Akamai CEO Paul Sagan at Giga OM Structure.

Akamai’s CEO Paul Sagan plans to step down from his role by the end of next year, according to a company statement. The content delivery network has engaged a search firm to find his replacement, and Sagan has said he plans to stay at Akamai until the replacement is found. The news is surprising, as Sagan has led the company since 1999, first as its president and then as CEO beginning in 2005. He also has just overseen a major restructuring of the company to help it adapt to a changing Web world.

From the statement:

“For nearly a decade and a half, Akamai has been on an incredible journey, prevailing against enormous odds and challenges to become a global leader in Internet technology and services,” Sagan said in a statement. “With the company demonstrating strong growth and business results, and as I approach my fifteenth year helping to lead the business, I have concluded this is the ideal time for the board to select the company’s next leader to drive Akamai’s continued growth for many years to come.”

In the 14 years Sagan has been at Akamai, he has seen the birth of broadband as a widespread phenomenon and positioned Akamai to provide the content du jour for the pipes available at the time.
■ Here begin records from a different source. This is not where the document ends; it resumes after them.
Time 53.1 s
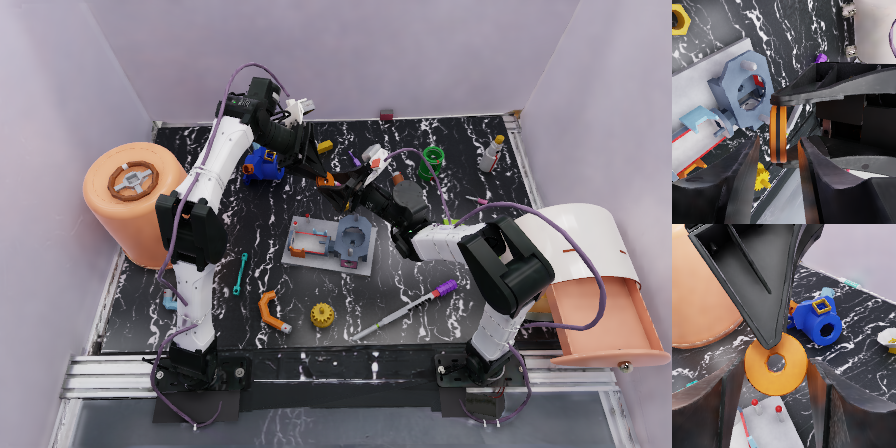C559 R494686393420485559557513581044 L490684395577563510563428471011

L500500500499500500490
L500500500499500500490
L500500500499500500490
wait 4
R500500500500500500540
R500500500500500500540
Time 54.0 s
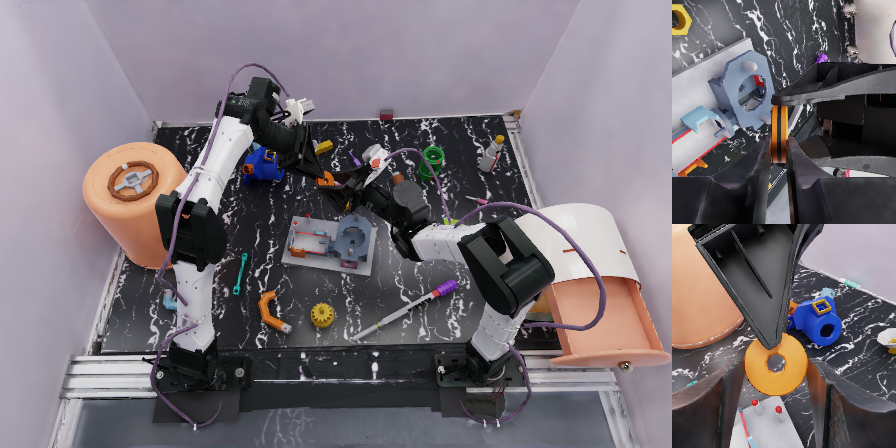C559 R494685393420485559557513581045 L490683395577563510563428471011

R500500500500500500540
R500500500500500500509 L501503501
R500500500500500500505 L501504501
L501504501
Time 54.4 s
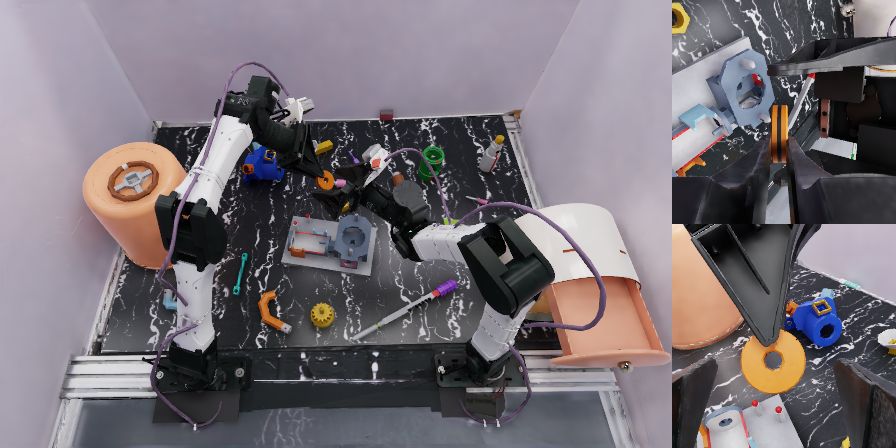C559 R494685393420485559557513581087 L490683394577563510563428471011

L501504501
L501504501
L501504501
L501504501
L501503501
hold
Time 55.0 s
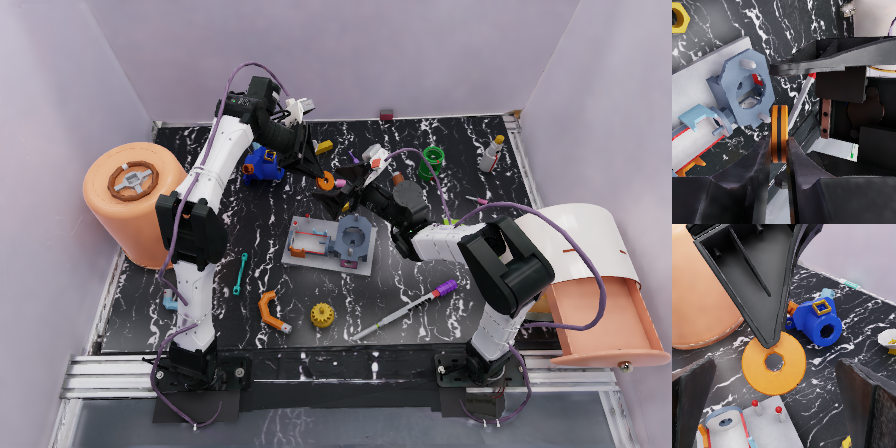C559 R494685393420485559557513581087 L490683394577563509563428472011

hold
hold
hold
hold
In the early days that content was mostly static Web elements over dial-up and DSL connections. As broadband speeds increased, services such as iTunes brought Akamai into the business of delivering music and movie downloads. But as Sagan took the role of CEO in 2005 the beginnings of a real streaming media culture were growing on the Web at the same time as social networks–and their focus on dynamic content–were in their formative stages.
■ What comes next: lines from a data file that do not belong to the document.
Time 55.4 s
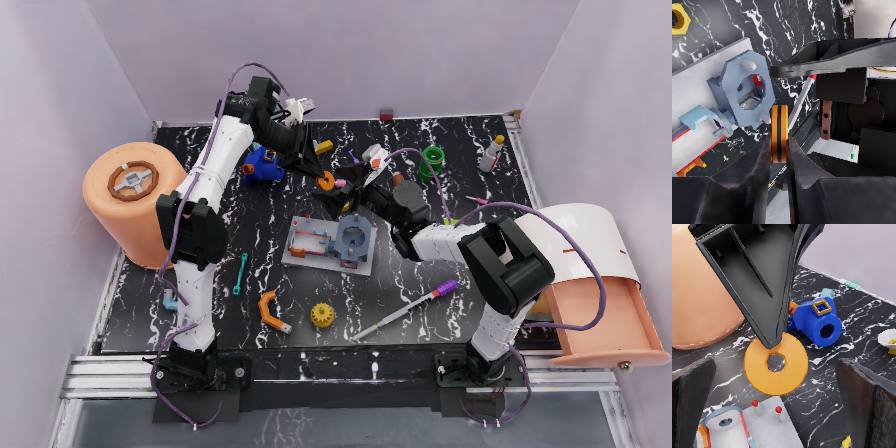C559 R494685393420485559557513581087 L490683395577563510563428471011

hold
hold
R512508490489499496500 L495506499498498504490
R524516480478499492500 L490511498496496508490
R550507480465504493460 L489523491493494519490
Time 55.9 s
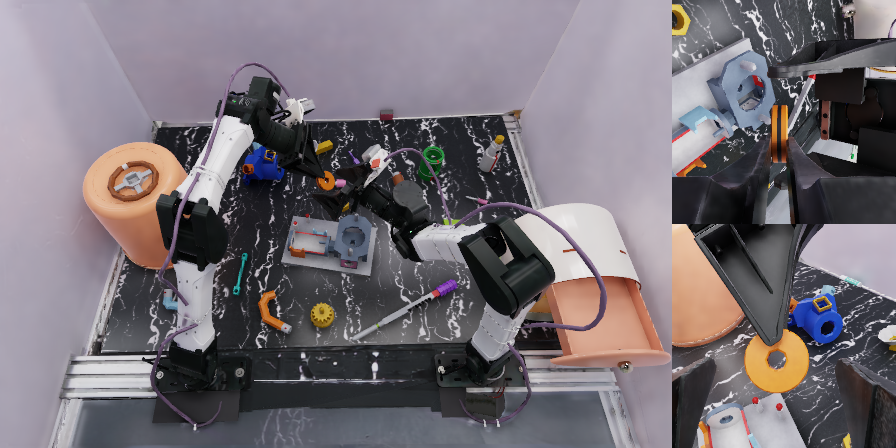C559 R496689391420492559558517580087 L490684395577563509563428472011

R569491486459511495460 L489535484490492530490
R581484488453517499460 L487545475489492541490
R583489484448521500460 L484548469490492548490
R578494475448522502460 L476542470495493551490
As those new concepts expanded (along with broadband speeds), Akamai tried to understand how dynamic content would change its business. It also faced new competitors. Mobile sites exploded on the scene after the 2007 launch of the iPhone. Soon after that event Akamai did a rush of deals to get it more experience in the mobile sector and in delivering and tracking online data to serve marketers. But increasingly customers wanted to control their own content delivery, with wireless and wireline operators thinking about and introducing their own CDNs. Google even started its own edge-content caching efforts. Akamai was looking less and less relevant.

That history prompted the restructuring that we have covered in a series of stories, including the most significant shift for the company — letting go of the idea that it had to own the servers that cached content inside the operators’ networks. Perhaps after seeing that through, Sagan was ready to step down. Sagan steered Akamai through the birth of the web as we know it today. For anyone who has watched the space since 1999, it’s been an insane revolution. Sagan must be exhausted.